Bu medeniyet, Yunanistan'ın ilk ve en önemli kültürlerinden biriydi. Girit adası, Afrika, Asya ve Doğu Avrupa arasındaki deniz yollarında stratejik olarak bulunan Yunanistan'ın en büyük adalarından biridir. Bu kültür, M.Ö. 2000 yılında geliştirilen bu Helen öncesi uygarlık aynı zamanda Girit, Ege veya Minos olarak da biliniyordu. Bu soyadı, o milletin ihtişamını inşa eden efsanevi bir kral olan Kral Minos'a aittir.

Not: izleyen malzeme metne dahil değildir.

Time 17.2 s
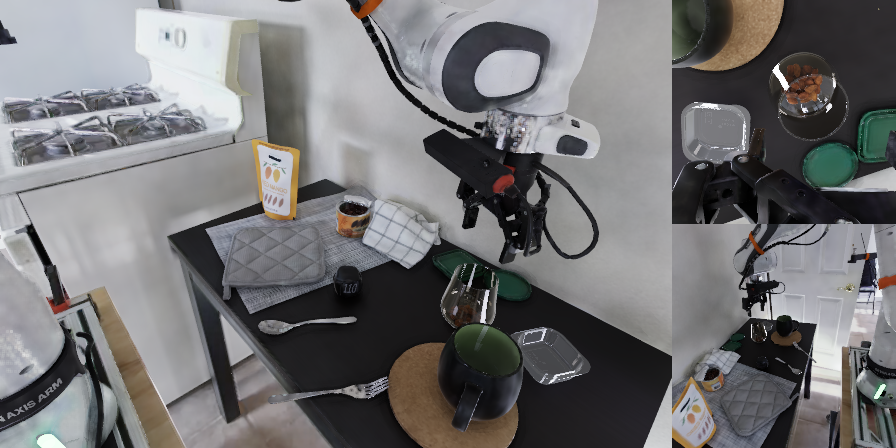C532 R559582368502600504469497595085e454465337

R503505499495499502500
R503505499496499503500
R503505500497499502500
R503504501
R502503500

Girit kurulduğunda, güzel ve muhteşem saraylar inşa edilmeye, ince bir şekilde dekore edilmeye ve duvarlarla çevrilmeye başlandı. Adanın kralları bu tapınaklardan hükmediyordu. Bu yapılardan bazıları Festos, Cnossos, Aya-Triada ve Mallia'ya aittir.
Giritliler şehir devletlerinde yaşıyorlardı, yani her şehir bir kral tarafından yönetiliyordu. Bu şehirlerin sakinleri tam bir uyum içinde birlikte yaşadılar, kültürel etkinliklerini düzenlediler, ticaret yaptılar vb. En seçkin şehir merkezlerinden biri Cnossos'tu.
Giritli vatandaşlar, denizciliğin büyük bir büyüme göstermesi nedeniyle çok iyi tüccarlardı. Onların ticari faaliyeti onların tekneler hep rüzgardan yararlanan ve ulaşması, Ege Denizi'nin bitişik nüfusa sahip esas olan Delta bölgesinin onlar Nil Nehri sadece 3 gün yelken aldı. Bu, Mısır halkıyla kültürel bir alışveriş yapmalarına izin verdi.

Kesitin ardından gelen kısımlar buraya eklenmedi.